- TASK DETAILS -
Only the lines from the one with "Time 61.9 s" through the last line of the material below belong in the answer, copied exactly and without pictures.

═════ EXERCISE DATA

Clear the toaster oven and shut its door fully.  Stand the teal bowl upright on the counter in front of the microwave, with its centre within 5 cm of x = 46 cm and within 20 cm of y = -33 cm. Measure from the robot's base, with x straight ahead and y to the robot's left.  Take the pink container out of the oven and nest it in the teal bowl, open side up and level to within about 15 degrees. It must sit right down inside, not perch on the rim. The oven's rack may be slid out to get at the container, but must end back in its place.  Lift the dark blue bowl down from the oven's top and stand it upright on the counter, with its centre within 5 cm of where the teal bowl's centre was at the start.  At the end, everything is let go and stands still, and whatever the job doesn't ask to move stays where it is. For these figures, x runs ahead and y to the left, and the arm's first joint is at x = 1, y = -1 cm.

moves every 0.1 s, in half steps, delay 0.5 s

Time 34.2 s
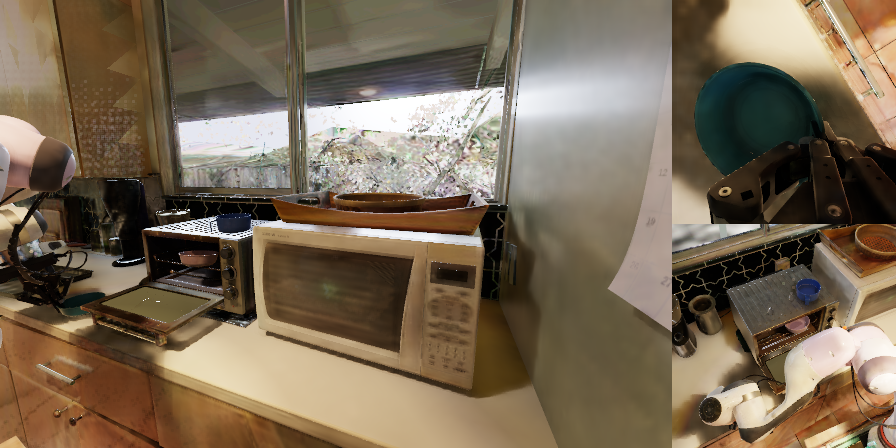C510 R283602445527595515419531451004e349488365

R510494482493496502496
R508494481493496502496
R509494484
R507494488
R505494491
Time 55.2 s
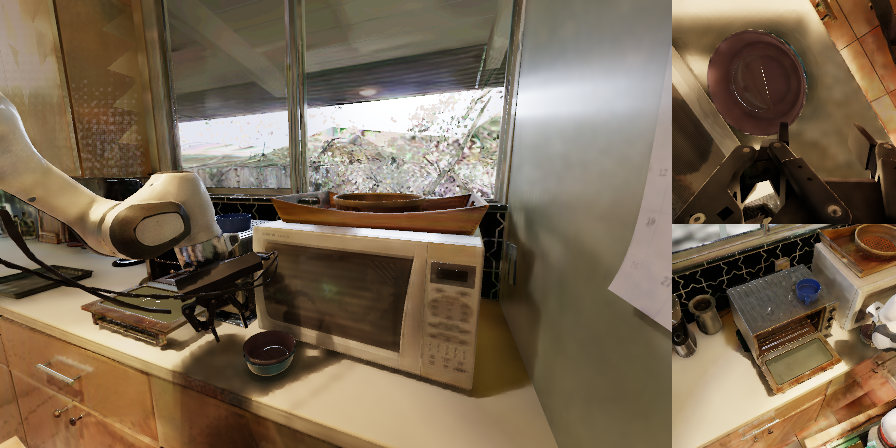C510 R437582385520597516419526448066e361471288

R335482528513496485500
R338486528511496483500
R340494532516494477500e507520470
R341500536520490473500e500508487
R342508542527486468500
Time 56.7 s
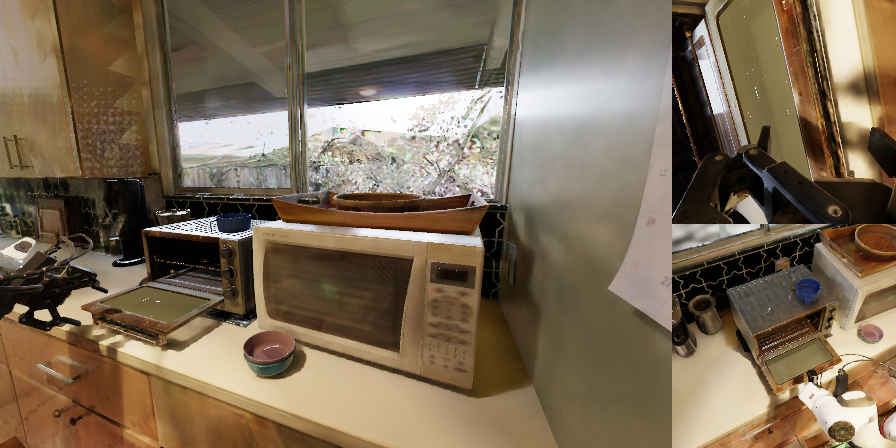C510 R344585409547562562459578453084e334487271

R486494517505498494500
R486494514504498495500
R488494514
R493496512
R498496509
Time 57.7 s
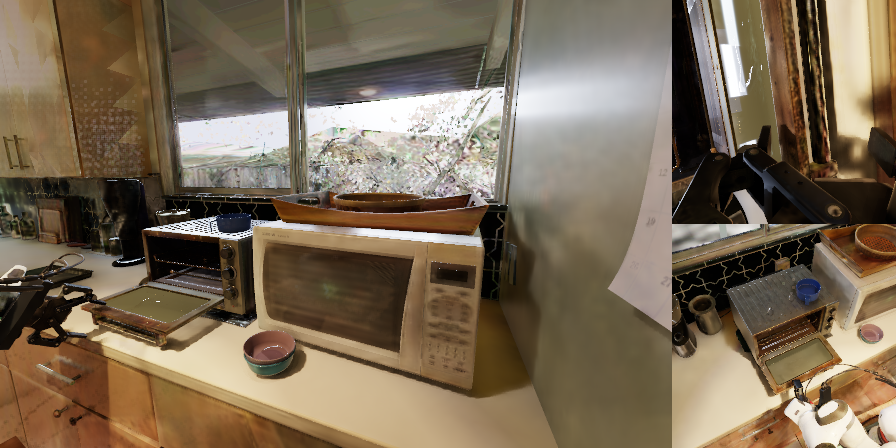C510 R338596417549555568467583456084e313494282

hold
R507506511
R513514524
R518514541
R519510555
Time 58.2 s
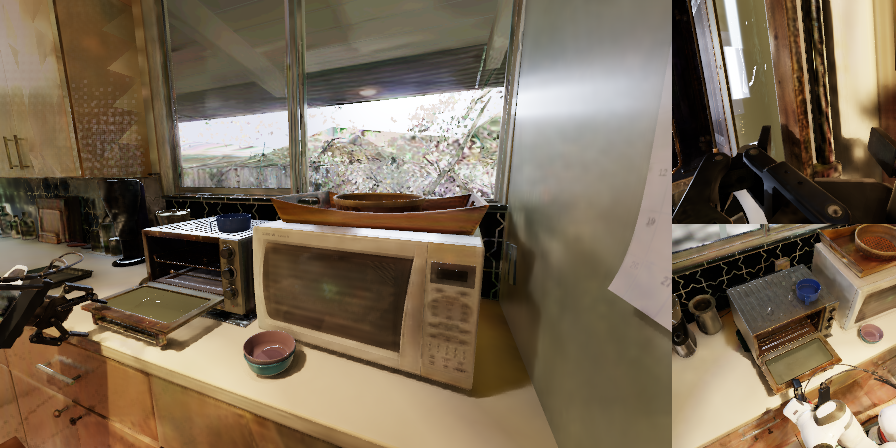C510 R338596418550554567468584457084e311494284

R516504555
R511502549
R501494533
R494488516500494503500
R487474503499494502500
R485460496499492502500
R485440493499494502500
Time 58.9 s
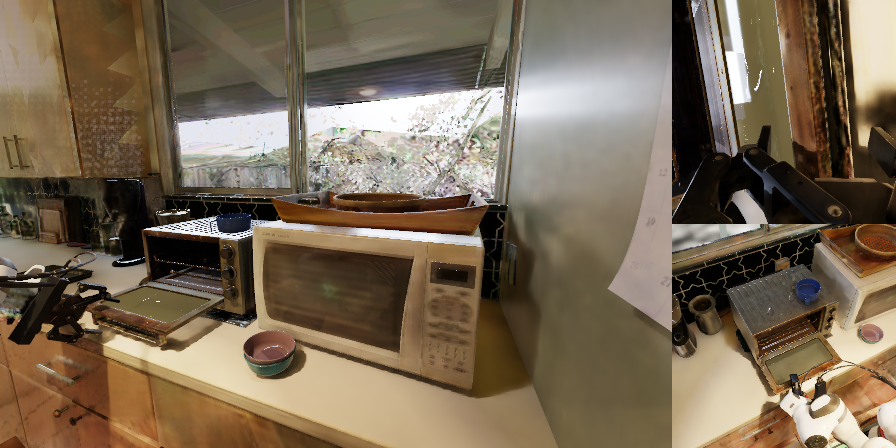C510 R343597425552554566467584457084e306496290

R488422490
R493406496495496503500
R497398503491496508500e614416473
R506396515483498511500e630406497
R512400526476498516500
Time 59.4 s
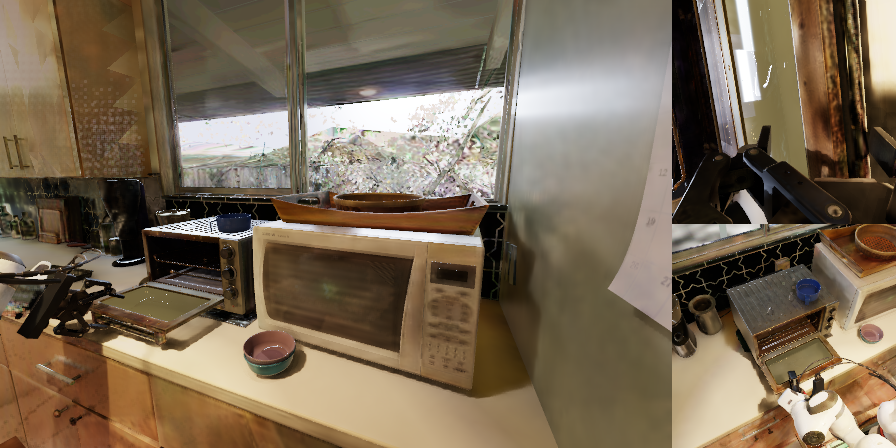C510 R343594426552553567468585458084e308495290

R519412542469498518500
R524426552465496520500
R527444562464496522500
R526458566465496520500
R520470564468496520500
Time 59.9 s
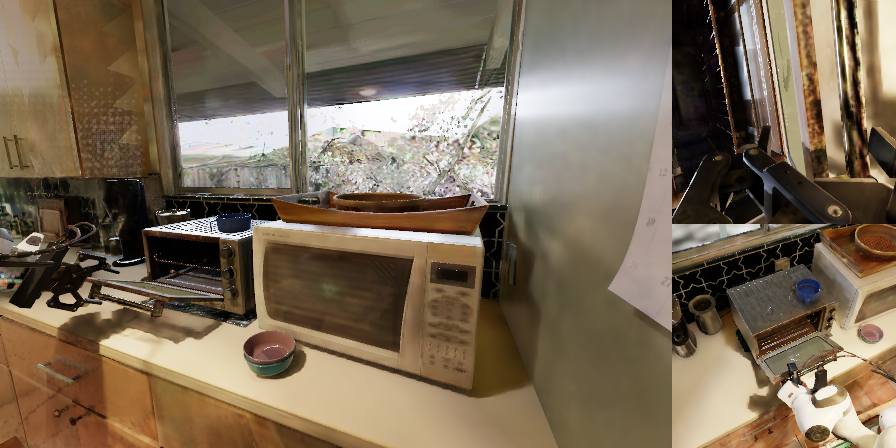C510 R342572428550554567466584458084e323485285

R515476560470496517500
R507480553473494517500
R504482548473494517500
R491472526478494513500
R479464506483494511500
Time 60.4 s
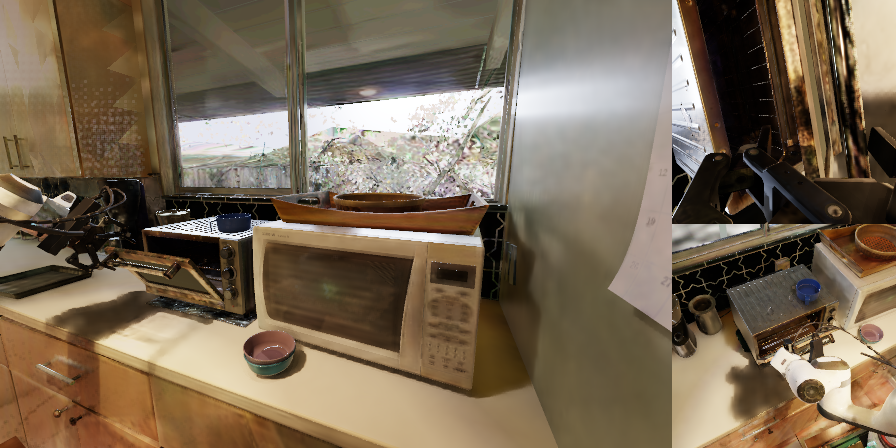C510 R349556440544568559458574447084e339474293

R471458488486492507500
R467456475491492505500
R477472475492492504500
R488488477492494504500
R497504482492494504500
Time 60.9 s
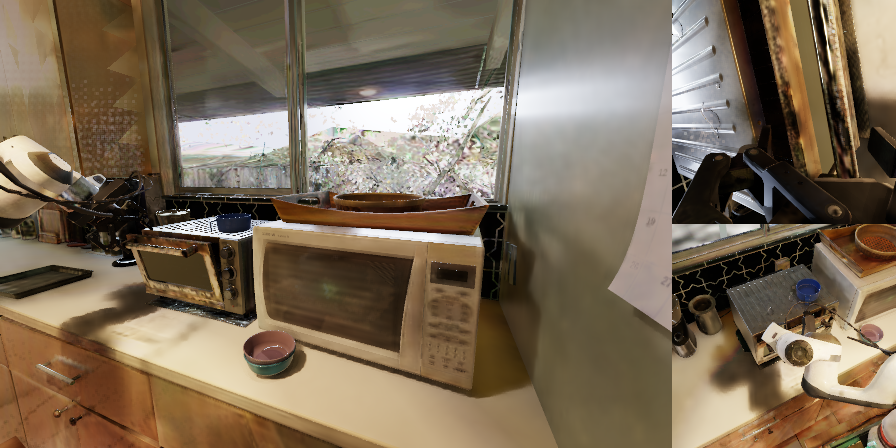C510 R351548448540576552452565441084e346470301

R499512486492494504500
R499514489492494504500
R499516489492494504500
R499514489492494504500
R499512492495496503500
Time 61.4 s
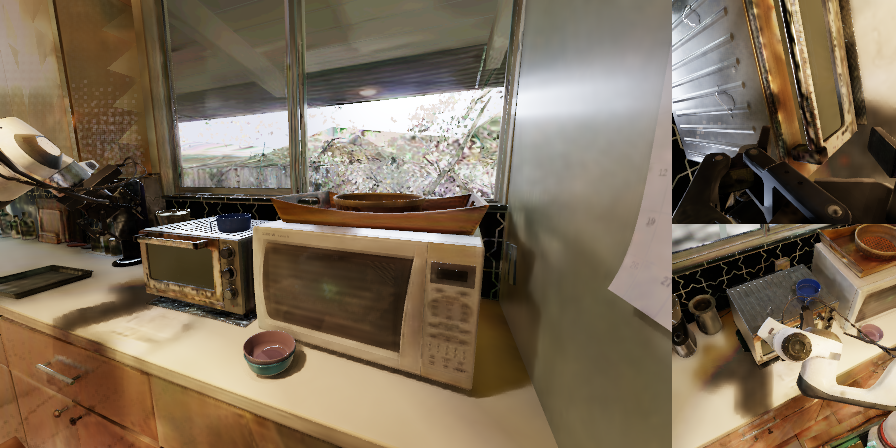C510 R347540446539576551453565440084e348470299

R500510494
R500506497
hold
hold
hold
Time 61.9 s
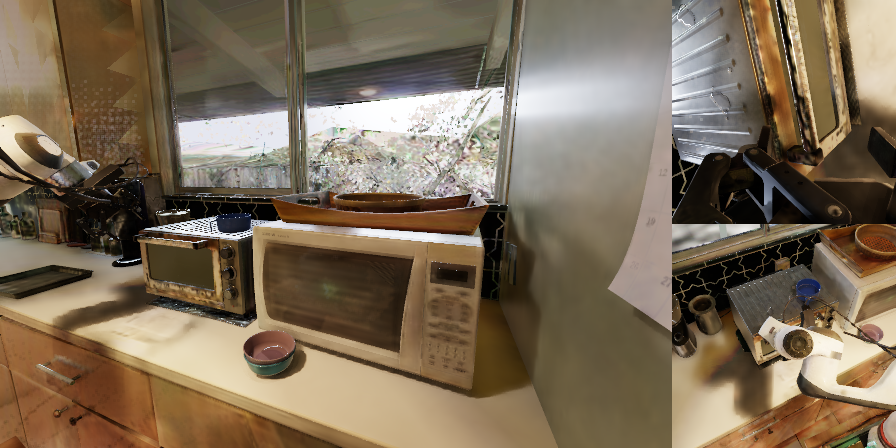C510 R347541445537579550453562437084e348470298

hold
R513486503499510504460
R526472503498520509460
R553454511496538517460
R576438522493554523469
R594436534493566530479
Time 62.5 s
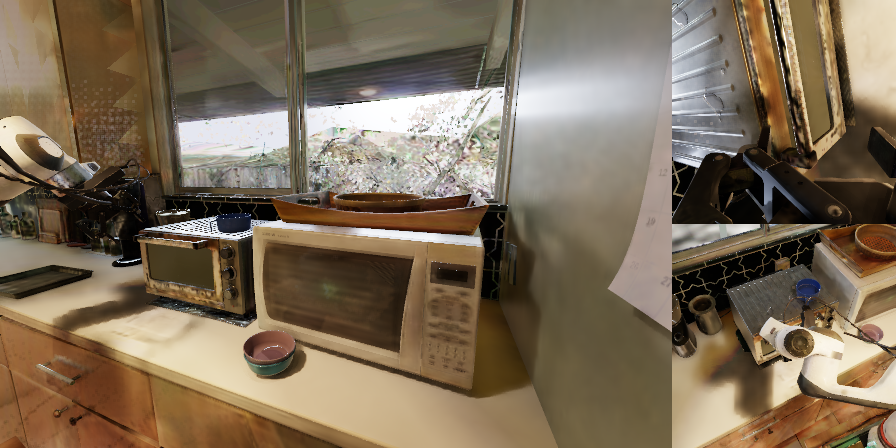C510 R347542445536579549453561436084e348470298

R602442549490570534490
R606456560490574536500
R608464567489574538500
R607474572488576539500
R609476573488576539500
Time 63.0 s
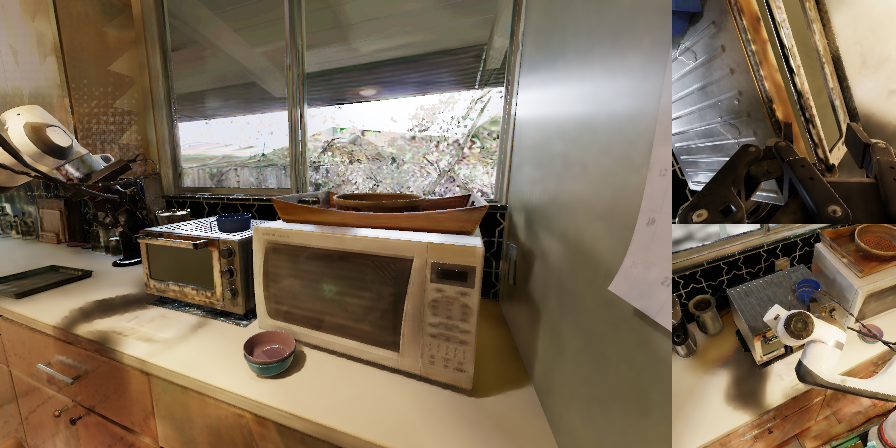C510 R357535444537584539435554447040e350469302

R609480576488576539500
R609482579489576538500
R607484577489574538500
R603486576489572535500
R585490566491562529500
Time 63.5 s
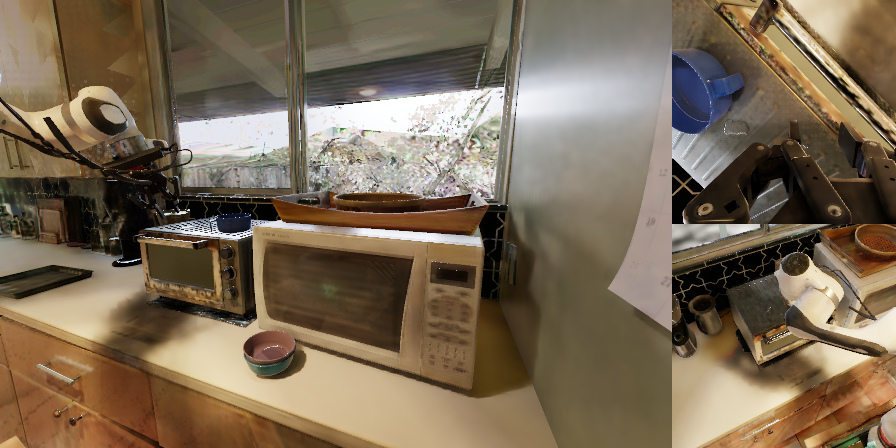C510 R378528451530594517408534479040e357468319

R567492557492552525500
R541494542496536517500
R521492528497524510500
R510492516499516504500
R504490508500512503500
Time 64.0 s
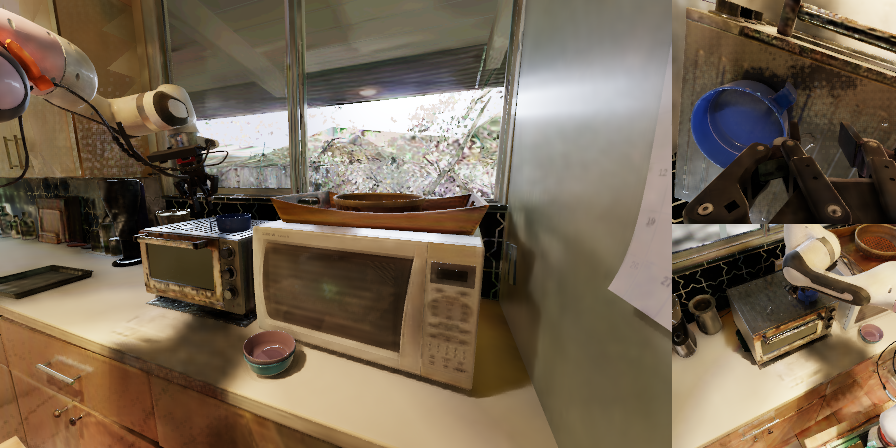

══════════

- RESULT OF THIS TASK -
Time 61.9 s
C510 R347541445537579550453562437084e348470298

hold
R513486503499510504460
R526472503498520509460
R553454511496538517460
R576438522493554523469
R594436534493566530479
Time 62.5 s
C510 R347542445536579549453561436084e348470298

R602442549490570534490
R606456560490574536500
R608464567489574538500
R607474572488576539500
R609476573488576539500
Time 63.0 s
C510 R357535444537584539435554447040e350469302

R609480576488576539500
R609482579489576538500
R607484577489574538500
R603486576489572535500
R585490566491562529500
Time 63.5 s
C510 R378528451530594517408534479040e357468319

R567492557492552525500
R541494542496536517500
R521492528497524510500
R510492516499516504500
R504490508500512503500
Time 64.0 s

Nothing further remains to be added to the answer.